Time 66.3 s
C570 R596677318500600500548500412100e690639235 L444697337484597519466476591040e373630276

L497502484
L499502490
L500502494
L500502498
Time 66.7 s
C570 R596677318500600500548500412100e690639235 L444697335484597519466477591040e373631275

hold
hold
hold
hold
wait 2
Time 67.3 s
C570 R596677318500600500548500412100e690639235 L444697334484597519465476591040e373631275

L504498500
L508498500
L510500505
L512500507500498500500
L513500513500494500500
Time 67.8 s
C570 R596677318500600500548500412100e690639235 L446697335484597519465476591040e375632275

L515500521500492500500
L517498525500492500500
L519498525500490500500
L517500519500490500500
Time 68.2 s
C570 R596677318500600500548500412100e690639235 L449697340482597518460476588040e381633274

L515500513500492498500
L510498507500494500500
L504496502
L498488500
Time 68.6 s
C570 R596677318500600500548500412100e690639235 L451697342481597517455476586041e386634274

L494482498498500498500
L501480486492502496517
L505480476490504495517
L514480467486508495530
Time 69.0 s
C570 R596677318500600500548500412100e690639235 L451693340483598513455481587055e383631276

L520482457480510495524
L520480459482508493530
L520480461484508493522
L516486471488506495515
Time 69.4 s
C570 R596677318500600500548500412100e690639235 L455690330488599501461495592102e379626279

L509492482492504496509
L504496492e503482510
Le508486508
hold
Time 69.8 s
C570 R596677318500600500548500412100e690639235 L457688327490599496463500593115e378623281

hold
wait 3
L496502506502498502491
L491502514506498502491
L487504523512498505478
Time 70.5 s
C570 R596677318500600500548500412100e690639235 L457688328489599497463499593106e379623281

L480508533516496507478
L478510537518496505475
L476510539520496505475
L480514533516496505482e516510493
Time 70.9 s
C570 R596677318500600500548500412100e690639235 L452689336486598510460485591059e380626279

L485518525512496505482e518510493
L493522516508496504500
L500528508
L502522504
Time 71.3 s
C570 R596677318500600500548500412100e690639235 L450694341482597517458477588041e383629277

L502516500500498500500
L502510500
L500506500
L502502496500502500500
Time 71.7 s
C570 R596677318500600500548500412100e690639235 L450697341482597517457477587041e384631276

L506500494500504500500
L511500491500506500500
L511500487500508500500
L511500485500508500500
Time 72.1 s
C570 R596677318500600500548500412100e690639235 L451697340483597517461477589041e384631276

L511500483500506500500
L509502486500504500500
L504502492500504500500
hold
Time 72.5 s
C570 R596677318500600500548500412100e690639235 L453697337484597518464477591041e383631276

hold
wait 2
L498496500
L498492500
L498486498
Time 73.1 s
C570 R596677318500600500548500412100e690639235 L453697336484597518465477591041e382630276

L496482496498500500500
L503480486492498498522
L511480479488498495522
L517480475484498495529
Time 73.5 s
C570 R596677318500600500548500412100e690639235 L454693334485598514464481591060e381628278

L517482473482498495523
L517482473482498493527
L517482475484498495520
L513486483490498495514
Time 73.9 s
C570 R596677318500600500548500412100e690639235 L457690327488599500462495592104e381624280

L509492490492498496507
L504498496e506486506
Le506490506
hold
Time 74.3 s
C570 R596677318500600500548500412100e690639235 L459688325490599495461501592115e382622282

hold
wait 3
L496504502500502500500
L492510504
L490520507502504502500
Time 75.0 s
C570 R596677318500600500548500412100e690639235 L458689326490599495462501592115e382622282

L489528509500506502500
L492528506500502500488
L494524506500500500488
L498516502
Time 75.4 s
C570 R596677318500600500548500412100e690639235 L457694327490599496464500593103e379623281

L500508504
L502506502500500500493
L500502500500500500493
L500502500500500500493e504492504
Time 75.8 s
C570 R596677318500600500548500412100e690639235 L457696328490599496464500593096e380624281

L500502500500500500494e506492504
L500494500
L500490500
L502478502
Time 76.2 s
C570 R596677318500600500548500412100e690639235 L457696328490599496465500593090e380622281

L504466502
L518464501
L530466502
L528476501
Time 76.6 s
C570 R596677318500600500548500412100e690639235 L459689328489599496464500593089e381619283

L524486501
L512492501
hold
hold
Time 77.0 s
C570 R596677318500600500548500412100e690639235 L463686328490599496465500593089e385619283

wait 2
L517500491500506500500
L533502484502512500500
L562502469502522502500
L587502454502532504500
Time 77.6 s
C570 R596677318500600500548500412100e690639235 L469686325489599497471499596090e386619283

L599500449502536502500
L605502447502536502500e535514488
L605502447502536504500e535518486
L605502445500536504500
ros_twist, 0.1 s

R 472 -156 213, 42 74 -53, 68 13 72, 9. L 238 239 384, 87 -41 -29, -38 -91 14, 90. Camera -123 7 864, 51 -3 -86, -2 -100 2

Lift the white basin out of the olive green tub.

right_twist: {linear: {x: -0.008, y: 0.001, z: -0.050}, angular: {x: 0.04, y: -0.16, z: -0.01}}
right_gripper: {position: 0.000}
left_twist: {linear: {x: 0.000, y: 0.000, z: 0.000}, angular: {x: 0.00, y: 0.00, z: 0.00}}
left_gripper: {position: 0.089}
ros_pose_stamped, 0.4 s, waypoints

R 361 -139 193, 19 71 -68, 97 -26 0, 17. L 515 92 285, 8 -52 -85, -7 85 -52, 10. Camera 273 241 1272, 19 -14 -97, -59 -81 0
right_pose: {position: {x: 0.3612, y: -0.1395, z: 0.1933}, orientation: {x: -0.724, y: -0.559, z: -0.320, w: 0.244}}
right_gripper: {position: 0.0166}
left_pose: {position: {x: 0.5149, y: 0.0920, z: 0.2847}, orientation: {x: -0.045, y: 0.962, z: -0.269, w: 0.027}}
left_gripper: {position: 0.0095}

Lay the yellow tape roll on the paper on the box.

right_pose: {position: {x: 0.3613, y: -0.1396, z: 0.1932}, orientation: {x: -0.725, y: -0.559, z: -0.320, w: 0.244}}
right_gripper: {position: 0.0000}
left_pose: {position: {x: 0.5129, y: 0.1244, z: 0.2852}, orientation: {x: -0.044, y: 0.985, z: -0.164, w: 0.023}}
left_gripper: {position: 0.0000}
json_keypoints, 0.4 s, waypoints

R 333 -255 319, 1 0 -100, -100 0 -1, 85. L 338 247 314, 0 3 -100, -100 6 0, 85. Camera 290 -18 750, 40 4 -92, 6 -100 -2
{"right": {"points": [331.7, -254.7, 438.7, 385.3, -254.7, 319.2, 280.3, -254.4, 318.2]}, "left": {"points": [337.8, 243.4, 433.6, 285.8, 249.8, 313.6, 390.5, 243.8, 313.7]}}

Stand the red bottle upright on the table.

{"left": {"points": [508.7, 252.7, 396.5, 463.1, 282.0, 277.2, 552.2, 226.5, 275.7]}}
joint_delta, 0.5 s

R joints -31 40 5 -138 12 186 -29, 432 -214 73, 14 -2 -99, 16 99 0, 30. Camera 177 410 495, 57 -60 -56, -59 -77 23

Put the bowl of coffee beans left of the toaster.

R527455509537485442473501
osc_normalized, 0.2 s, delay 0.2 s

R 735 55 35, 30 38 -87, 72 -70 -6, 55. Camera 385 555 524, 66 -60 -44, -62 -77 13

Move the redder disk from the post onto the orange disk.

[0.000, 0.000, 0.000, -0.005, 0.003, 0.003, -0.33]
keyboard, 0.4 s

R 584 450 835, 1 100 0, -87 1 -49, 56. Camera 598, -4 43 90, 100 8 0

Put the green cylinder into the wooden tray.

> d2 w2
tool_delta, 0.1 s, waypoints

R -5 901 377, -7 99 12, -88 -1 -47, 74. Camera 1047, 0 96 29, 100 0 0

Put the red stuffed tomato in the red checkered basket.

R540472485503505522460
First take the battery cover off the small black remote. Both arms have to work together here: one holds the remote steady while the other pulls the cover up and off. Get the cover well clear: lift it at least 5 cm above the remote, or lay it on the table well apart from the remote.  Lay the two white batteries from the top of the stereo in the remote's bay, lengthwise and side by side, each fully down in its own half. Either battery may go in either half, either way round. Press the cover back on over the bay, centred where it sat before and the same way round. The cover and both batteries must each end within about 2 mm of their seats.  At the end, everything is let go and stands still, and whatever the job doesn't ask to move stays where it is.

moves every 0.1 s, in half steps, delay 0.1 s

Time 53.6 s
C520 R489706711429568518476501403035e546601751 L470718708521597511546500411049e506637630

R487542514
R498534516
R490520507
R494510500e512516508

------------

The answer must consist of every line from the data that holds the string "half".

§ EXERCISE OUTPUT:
First take the battery cover off the small black remote. Both arms have to work together here: one holds the remote steady while the other pulls the cover up and off. Get the cover well clear: lift it at least 5 cm above the remote, or lay it on the table well apart from the remote.  Lay the two white batteries from the top of the stereo in the remote's bay, lengthwise and side by side, each fully down in its own half. Either battery may go in either half, either way round. Press the cover back on over the bay, centred where it sat before and the same way round. The cover and both batteries must each end within about 2 mm of their seats.  At the end, everything is let go and stands still, and whatever the job doesn't ask to move stays where it is.
moves every 0.1 s, in half steps, delay 0.1 s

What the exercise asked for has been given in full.